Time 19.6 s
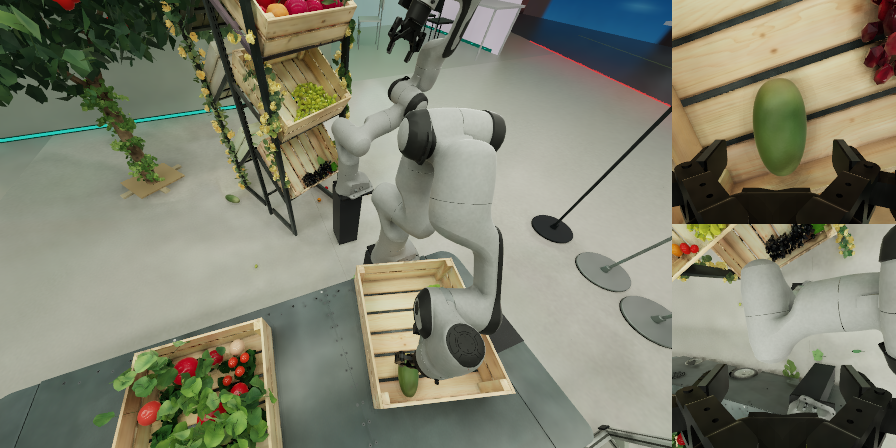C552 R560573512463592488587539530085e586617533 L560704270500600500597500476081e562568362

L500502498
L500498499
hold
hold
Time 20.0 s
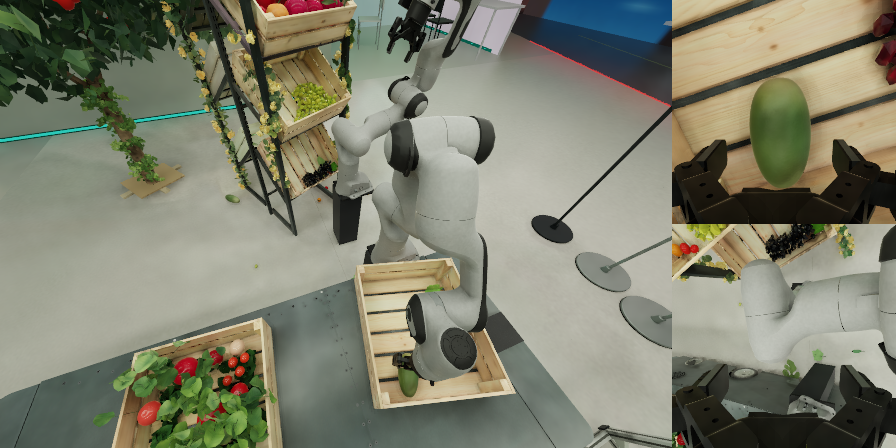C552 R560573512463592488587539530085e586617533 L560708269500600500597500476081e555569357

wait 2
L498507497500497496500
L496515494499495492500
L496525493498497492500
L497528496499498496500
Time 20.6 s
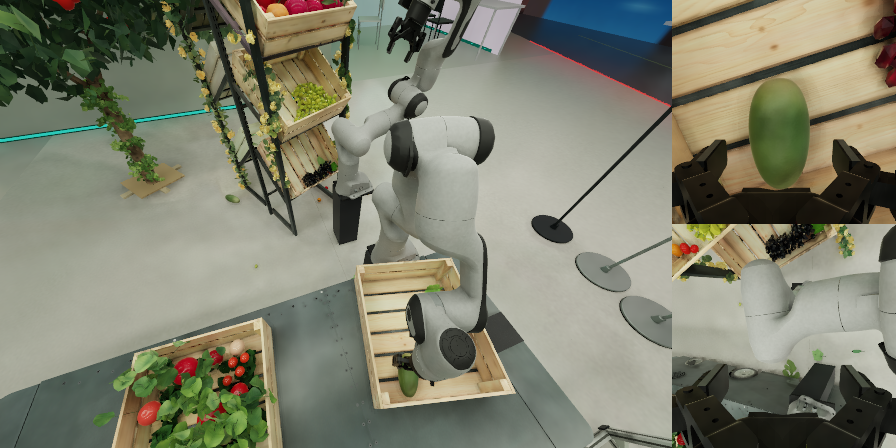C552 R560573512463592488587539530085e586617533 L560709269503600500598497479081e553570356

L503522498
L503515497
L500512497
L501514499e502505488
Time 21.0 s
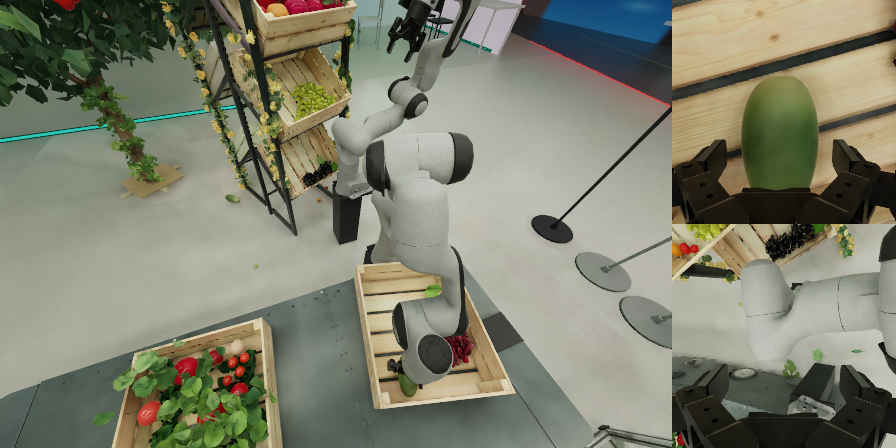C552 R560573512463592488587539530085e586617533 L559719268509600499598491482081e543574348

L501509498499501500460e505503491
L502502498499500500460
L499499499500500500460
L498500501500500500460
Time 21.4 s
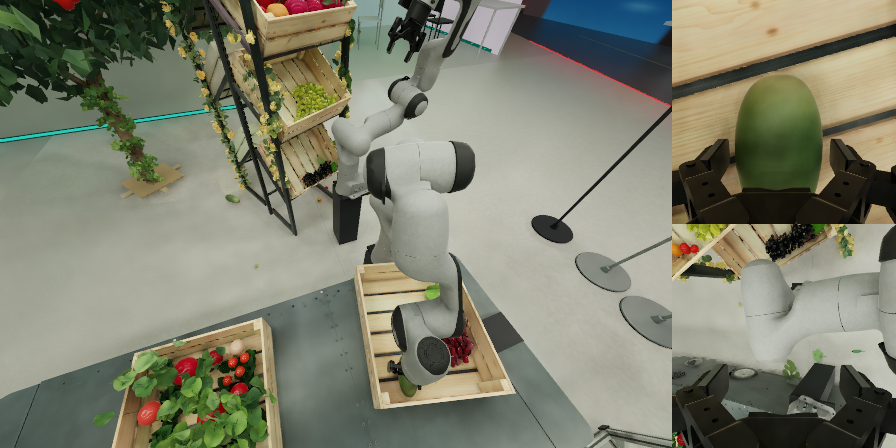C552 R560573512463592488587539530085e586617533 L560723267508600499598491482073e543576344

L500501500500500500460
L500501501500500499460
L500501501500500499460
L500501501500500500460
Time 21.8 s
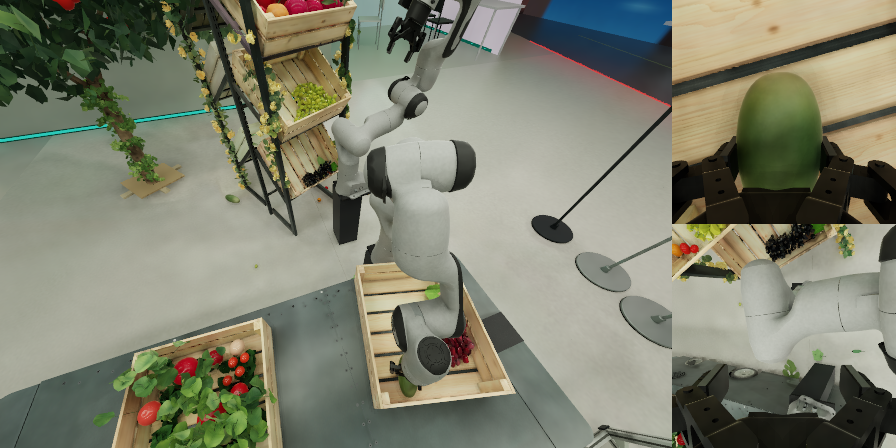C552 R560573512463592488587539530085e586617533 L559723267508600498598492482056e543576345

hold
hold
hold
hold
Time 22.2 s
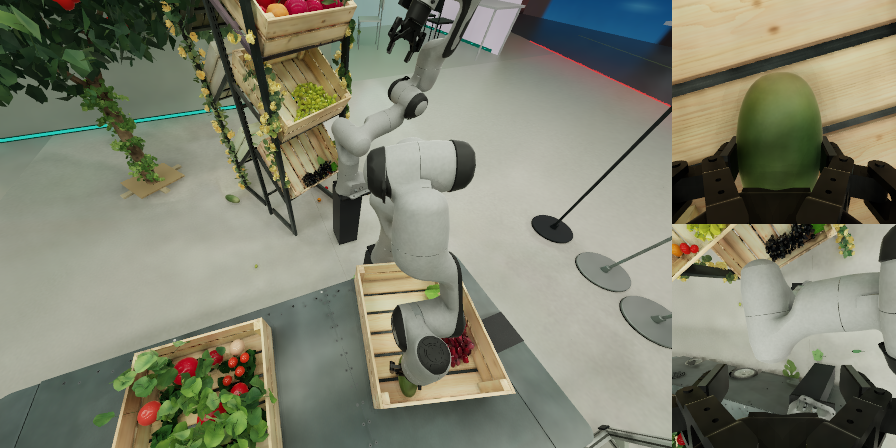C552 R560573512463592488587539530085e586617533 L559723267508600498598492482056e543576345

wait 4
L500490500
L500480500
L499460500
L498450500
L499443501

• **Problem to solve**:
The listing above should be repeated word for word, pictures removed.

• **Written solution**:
Time 19.6 s
C552 R560573512463592488587539530085e586617533 L560704270500600500597500476081e562568362

L500502498
L500498499
hold
hold
Time 20.0 s
C552 R560573512463592488587539530085e586617533 L560708269500600500597500476081e555569357

wait 2
L498507497500497496500
L496515494499495492500
L496525493498497492500
L497528496499498496500
Time 20.6 s
C552 R560573512463592488587539530085e586617533 L560709269503600500598497479081e553570356

L503522498
L503515497
L500512497
L501514499e502505488
Time 21.0 s
C552 R560573512463592488587539530085e586617533 L559719268509600499598491482081e543574348

L501509498499501500460e505503491
L502502498499500500460
L499499499500500500460
L498500501500500500460
Time 21.4 s
C552 R560573512463592488587539530085e586617533 L560723267508600499598491482073e543576344

L500501500500500500460
L500501501500500499460
L500501501500500499460
L500501501500500500460
Time 21.8 s
C552 R560573512463592488587539530085e586617533 L559723267508600498598492482056e543576345

hold
hold
hold
hold
Time 22.2 s
C552 R560573512463592488587539530085e586617533 L559723267508600498598492482056e543576345

wait 4
L500490500
L500480500
L499460500
L498450500
L499443501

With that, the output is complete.